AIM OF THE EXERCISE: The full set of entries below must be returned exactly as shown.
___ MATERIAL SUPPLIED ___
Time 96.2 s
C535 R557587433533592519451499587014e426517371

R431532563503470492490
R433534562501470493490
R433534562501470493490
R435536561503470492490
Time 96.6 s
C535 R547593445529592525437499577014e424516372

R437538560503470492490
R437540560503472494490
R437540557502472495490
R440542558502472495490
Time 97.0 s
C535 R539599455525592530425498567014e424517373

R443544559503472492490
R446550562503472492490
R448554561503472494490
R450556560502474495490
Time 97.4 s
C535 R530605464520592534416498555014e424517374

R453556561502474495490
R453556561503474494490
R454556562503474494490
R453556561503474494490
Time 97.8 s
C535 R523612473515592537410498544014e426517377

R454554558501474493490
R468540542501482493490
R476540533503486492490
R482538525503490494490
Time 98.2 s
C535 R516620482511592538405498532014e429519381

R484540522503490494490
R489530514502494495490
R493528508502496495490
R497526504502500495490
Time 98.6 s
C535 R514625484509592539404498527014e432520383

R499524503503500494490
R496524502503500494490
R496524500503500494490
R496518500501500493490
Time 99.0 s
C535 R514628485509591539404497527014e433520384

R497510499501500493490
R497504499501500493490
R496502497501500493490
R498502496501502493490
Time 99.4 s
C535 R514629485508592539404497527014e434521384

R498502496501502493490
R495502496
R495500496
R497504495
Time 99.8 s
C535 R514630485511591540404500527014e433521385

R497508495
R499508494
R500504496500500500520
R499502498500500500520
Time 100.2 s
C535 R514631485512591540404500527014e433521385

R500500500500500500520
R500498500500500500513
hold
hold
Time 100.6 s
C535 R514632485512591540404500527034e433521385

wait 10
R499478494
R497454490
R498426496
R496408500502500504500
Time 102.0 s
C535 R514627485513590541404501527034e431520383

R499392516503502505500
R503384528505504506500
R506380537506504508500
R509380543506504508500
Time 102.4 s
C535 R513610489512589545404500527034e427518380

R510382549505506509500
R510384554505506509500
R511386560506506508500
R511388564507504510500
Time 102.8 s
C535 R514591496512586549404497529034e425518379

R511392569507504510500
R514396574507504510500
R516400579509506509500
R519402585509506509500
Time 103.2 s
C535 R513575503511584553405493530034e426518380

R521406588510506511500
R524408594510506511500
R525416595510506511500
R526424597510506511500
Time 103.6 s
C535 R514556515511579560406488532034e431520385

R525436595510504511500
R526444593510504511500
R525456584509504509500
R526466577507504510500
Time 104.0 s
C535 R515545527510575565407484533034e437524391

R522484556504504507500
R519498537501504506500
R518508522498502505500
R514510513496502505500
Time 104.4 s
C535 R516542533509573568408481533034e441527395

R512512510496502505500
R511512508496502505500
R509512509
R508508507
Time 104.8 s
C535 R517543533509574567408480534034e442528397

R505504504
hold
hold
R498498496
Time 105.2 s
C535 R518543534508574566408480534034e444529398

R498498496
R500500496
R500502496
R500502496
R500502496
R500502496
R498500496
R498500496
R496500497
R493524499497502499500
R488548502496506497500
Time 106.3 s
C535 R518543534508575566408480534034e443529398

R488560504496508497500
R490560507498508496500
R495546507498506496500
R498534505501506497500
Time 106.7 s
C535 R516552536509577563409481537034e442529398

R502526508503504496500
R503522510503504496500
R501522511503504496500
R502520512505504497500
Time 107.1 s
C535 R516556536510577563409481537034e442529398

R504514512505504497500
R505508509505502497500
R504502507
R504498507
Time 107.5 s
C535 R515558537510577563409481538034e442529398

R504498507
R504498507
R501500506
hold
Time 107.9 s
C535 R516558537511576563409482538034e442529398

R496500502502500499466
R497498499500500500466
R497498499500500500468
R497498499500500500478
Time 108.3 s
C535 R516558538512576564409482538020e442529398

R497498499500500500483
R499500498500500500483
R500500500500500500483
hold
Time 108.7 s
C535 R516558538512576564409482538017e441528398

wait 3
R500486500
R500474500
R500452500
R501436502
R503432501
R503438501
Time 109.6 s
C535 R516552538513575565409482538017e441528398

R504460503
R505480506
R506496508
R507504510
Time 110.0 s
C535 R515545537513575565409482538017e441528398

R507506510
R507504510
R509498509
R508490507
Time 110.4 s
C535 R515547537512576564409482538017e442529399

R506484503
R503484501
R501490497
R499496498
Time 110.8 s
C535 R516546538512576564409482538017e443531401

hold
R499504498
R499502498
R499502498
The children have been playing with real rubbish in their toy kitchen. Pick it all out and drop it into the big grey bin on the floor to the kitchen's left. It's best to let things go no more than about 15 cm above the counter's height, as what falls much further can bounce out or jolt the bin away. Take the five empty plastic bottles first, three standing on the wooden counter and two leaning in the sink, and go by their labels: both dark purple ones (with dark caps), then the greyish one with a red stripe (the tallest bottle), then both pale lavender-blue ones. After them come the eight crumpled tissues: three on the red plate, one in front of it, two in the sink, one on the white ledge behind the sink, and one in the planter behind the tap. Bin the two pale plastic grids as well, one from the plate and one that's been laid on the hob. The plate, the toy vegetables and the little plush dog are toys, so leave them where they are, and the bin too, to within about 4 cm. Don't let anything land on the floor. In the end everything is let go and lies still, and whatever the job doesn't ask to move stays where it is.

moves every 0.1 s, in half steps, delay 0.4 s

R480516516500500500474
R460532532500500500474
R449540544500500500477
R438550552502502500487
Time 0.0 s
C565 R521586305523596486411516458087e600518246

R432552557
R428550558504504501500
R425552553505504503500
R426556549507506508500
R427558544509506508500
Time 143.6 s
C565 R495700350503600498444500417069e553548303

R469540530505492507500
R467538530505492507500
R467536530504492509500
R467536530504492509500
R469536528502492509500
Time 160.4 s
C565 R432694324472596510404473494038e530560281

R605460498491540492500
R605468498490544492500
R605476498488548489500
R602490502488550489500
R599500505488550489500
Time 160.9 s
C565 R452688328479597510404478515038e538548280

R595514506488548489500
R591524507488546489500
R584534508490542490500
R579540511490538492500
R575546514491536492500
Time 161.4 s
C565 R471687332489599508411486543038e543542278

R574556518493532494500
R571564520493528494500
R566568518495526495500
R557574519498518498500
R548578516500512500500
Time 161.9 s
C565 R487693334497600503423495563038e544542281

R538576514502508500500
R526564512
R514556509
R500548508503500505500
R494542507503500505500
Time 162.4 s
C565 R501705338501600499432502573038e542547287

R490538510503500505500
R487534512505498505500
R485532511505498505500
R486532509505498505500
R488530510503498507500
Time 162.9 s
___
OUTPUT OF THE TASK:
Time 96.2 s
C535 R557587433533592519451499587014e426517371

R431532563503470492490
R433534562501470493490
R433534562501470493490
R435536561503470492490
Time 96.6 s
C535 R547593445529592525437499577014e424516372

R437538560503470492490
R437540560503472494490
R437540557502472495490
R440542558502472495490
Time 97.0 s
C535 R539599455525592530425498567014e424517373

R443544559503472492490
R446550562503472492490
R448554561503472494490
R450556560502474495490
Time 97.4 s
C535 R530605464520592534416498555014e424517374

R453556561502474495490
R453556561503474494490
R454556562503474494490
R453556561503474494490
Time 97.8 s
C535 R523612473515592537410498544014e426517377

R454554558501474493490
R468540542501482493490
R476540533503486492490
R482538525503490494490
Time 98.2 s
C535 R516620482511592538405498532014e429519381

R484540522503490494490
R489530514502494495490
R493528508502496495490
R497526504502500495490
Time 98.6 s
C535 R514625484509592539404498527014e432520383

R499524503503500494490
R496524502503500494490
R496524500503500494490
R496518500501500493490
Time 99.0 s
C535 R514628485509591539404497527014e433520384

R497510499501500493490
R497504499501500493490
R496502497501500493490
R498502496501502493490
Time 99.4 s
C535 R514629485508592539404497527014e434521384

R498502496501502493490
R495502496
R495500496
R497504495
Time 99.8 s
C535 R514630485511591540404500527014e433521385

R497508495
R499508494
R500504496500500500520
R499502498500500500520
Time 100.2 s
C535 R514631485512591540404500527014e433521385

R500500500500500500520
R500498500500500500513
hold
hold
Time 100.6 s
C535 R514632485512591540404500527034e433521385

wait 10
R499478494
R497454490
R498426496
R496408500502500504500
Time 102.0 s
C535 R514627485513590541404501527034e431520383

R499392516503502505500
R503384528505504506500
R506380537506504508500
R509380543506504508500
Time 102.4 s
C535 R513610489512589545404500527034e427518380

R510382549505506509500
R510384554505506509500
R511386560506506508500
R511388564507504510500
Time 102.8 s
C535 R514591496512586549404497529034e425518379

R511392569507504510500
R514396574507504510500
R516400579509506509500
R519402585509506509500
Time 103.2 s
C535 R513575503511584553405493530034e426518380

R521406588510506511500
R524408594510506511500
R525416595510506511500
R526424597510506511500
Time 103.6 s
C535 R514556515511579560406488532034e431520385

R525436595510504511500
R526444593510504511500
R525456584509504509500
R526466577507504510500
Time 104.0 s
C535 R515545527510575565407484533034e437524391

R522484556504504507500
R519498537501504506500
R518508522498502505500
R514510513496502505500
Time 104.4 s
C535 R516542533509573568408481533034e441527395

R512512510496502505500
R511512508496502505500
R509512509
R508508507
Time 104.8 s
C535 R517543533509574567408480534034e442528397

R505504504
hold
hold
R498498496
Time 105.2 s
C535 R518543534508574566408480534034e444529398

R498498496
R500500496
R500502496
R500502496
R500502496
R500502496
R498500496
R498500496
R496500497
R493524499497502499500
R488548502496506497500
Time 106.3 s
C535 R518543534508575566408480534034e443529398

R488560504496508497500
R490560507498508496500
R495546507498506496500
R498534505501506497500
Time 106.7 s
C535 R516552536509577563409481537034e442529398

R502526508503504496500
R503522510503504496500
R501522511503504496500
R502520512505504497500
Time 107.1 s
C535 R516556536510577563409481537034e442529398

R504514512505504497500
R505508509505502497500
R504502507
R504498507
Time 107.5 s
C535 R515558537510577563409481538034e442529398

R504498507
R504498507
R501500506
hold
Time 107.9 s
C535 R516558537511576563409482538034e442529398

R496500502502500499466
R497498499500500500466
R497498499500500500468
R497498499500500500478
Time 108.3 s
C535 R516558538512576564409482538020e442529398

R497498499500500500483
R499500498500500500483
R500500500500500500483
hold
Time 108.7 s
C535 R516558538512576564409482538017e441528398

wait 3
R500486500
R500474500
R500452500
R501436502
R503432501
R503438501
Time 109.6 s
C535 R516552538513575565409482538017e441528398

R504460503
R505480506
R506496508
R507504510
Time 110.0 s
C535 R515545537513575565409482538017e441528398

R507506510
R507504510
R509498509
R508490507
Time 110.4 s
C535 R515547537512576564409482538017e442529399

R506484503
R503484501
R501490497
R499496498
Time 110.8 s
C535 R516546538512576564409482538017e443531401

hold
R499504498
R499502498
R499502498
The children have been playing with real rubbish in their toy kitchen. Pick it all out and drop it into the big grey bin on the floor to the kitchen's left. It's best to let things go no more than about 15 cm above the counter's height, as what falls much further can bounce out or jolt the bin away. Take the five empty plastic bottles first, three standing on the wooden counter and two leaning in the sink, and go by their labels: both dark purple ones (with dark caps), then the greyish one with a red stripe (the tallest bottle), then both pale lavender-blue ones. After them come the eight crumpled tissues: three on the red plate, one in front of it, two in the sink, one on the white ledge behind the sink, and one in the planter behind the tap. Bin the two pale plastic grids as well, one from the plate and one that's been laid on the hob. The plate, the toy vegetables and the little plush dog are toys, so leave them where they are, and the bin too, to within about 4 cm. Don't let anything land on the floor. In the end everything is let go and lies still, and whatever the job doesn't ask to move stays where it is.

moves every 0.1 s, in half steps, delay 0.4 s

R480516516500500500474
R460532532500500500474
R449540544500500500477
R438550552502502500487
Time 0.0 s
C565 R521586305523596486411516458087e600518246

R432552557
R428550558504504501500
R425552553505504503500
R426556549507506508500
R427558544509506508500
Time 143.6 s
C565 R495700350503600498444500417069e553548303

R469540530505492507500
R467538530505492507500
R467536530504492509500
R467536530504492509500
R469536528502492509500
Time 160.4 s
C565 R432694324472596510404473494038e530560281

R605460498491540492500
R605468498490544492500
R605476498488548489500
R602490502488550489500
R599500505488550489500
Time 160.9 s
C565 R452688328479597510404478515038e538548280

R595514506488548489500
R591524507488546489500
R584534508490542490500
R579540511490538492500
R575546514491536492500
Time 161.4 s
C565 R471687332489599508411486543038e543542278

R574556518493532494500
R571564520493528494500
R566568518495526495500
R557574519498518498500
R548578516500512500500
Time 161.9 s
C565 R487693334497600503423495563038e544542281

R538576514502508500500
R526564512
R514556509
R500548508503500505500
R494542507503500505500
Time 162.4 s
C565 R501705338501600499432502573038e542547287

R490538510503500505500
R487534512505498505500
R485532511505498505500
R486532509505498505500
R488530510503498507500
Time 162.9 s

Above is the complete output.